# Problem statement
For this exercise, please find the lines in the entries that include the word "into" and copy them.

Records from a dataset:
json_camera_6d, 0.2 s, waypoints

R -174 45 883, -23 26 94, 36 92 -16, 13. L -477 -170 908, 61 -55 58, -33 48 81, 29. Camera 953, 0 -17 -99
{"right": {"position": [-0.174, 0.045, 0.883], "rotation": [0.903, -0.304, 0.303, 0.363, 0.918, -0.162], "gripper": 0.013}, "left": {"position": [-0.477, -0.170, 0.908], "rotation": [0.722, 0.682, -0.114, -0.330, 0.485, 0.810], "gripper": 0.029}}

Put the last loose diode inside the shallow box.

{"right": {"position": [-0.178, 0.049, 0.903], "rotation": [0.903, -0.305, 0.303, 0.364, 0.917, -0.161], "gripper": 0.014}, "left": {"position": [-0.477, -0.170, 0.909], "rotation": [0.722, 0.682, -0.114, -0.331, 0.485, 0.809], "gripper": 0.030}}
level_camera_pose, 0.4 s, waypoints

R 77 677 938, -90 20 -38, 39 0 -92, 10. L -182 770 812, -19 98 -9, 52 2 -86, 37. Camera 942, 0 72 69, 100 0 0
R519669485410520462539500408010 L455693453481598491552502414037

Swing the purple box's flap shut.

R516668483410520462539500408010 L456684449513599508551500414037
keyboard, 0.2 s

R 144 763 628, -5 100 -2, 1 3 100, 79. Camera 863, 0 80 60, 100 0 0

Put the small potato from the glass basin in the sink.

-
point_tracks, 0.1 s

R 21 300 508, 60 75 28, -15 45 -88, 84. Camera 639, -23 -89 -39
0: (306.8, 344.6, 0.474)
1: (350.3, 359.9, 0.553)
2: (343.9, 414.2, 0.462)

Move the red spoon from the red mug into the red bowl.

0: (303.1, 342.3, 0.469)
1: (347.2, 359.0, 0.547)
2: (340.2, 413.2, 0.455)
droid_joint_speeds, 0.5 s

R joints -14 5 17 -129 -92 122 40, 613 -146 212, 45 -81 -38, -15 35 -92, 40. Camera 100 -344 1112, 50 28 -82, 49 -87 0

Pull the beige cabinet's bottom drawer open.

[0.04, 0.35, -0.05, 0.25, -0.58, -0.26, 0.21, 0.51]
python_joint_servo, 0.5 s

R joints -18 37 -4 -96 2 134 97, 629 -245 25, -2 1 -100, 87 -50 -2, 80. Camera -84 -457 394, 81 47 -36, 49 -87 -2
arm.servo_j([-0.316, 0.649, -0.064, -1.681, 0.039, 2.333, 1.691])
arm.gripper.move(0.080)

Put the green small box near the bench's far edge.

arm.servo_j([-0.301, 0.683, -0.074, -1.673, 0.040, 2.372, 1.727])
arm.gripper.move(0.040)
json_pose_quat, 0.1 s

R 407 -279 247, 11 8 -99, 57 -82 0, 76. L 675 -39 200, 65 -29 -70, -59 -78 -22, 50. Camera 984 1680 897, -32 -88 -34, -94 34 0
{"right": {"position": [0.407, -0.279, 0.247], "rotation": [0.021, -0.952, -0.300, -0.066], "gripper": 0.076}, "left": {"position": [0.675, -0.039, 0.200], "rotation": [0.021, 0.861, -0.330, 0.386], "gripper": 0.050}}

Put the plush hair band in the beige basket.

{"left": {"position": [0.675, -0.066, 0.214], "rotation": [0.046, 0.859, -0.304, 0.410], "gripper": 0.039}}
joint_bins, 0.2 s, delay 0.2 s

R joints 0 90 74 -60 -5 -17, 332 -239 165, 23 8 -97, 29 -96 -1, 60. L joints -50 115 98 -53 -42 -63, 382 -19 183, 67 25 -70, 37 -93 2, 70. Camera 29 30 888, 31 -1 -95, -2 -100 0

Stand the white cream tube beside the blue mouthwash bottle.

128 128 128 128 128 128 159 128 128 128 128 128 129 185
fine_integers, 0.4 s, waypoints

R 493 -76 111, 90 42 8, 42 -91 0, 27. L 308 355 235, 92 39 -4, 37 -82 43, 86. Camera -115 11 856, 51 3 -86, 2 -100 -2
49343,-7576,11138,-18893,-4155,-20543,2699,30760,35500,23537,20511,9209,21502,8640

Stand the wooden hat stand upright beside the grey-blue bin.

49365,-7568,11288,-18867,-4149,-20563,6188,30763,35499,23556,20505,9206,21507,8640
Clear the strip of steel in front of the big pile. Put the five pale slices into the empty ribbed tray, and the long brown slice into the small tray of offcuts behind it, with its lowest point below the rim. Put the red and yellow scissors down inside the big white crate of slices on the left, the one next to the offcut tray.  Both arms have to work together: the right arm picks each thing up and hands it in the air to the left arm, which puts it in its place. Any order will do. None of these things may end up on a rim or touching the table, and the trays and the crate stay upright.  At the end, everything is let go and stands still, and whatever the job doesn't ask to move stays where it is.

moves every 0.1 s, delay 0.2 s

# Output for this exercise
Move the red spoon from the red mug into the red bowl.
Clear the strip of steel in front of the big pile. Put the five pale slices into the empty ribbed tray, and the long brown slice into the small tray of offcuts behind it, with its lowest point below the rim. Put the red and yellow scissors down inside the big white crate of slices on the left, the one next to the offcut tray.  Both arms have to work together: the right arm picks each thing up and hands it in the air to the left arm, which puts it in its place. Any order will do. None of these things may end up on a rim or touching the table, and the trays and the crate stay upright.  At the end, everything is let go and stands still, and whatever the job doesn't ask to move stays where it is.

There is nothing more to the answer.